Jane Marczewski, also known as singer-songwriter Nightbirde, gave us an example of what it looks like to embrace inevitable pain. The Liberty University graduate and America’s Got Talent contestant inspired 40 million views on her website with her trust in Jesus and joy-filled optimism in the face of cancer. She died in February, 2022 at the age of 31, but not before showing us what it looked like to surrender the hardship she didn’t ask for in order to find the joy she longed for. In her blogs and appearances, she shared that, “You can’t wait until life isn’t hard anymore before you decide to be happy.” In March 2021, Jane shared about being chosen, blessed, and sought after as one who would hear from the Lord because of the sleepless nights in the bathroom, vomiting, crying, and wrestling with her illness – but also sensing His presence and hearing His voice. She wrote, “I have heard it said that some people can’t see God because they won’t look low enough, and it’s true. If you can’t see him, look lower. God is on the bathroom floor.” She is now experiencing eternal joy.

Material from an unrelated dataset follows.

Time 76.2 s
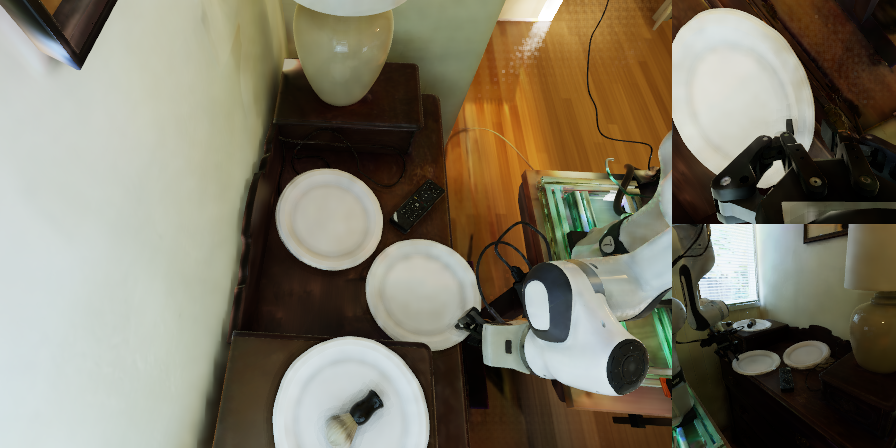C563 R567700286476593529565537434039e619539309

I would rather have my kids learn how to choose happy than escape pain. I agree with C.S. Lewis, who said, “Nothing that has not died will be resurrected.” That will require me to be courageous enough to pray instead of stepping in, to discern when to stand back and wait for them to ask for help or let them be self-sufficient instead of coming to the financial or physical rescue. That means there will be times I have to endure watching their mistakes and the learning curve that comes with it in order to align my goals for them with Jesus – that they would become HOLY, rather than just HAPPY, knowing that the pain of Good Friday is followed by the lasting Joy of Resurrection Sunday.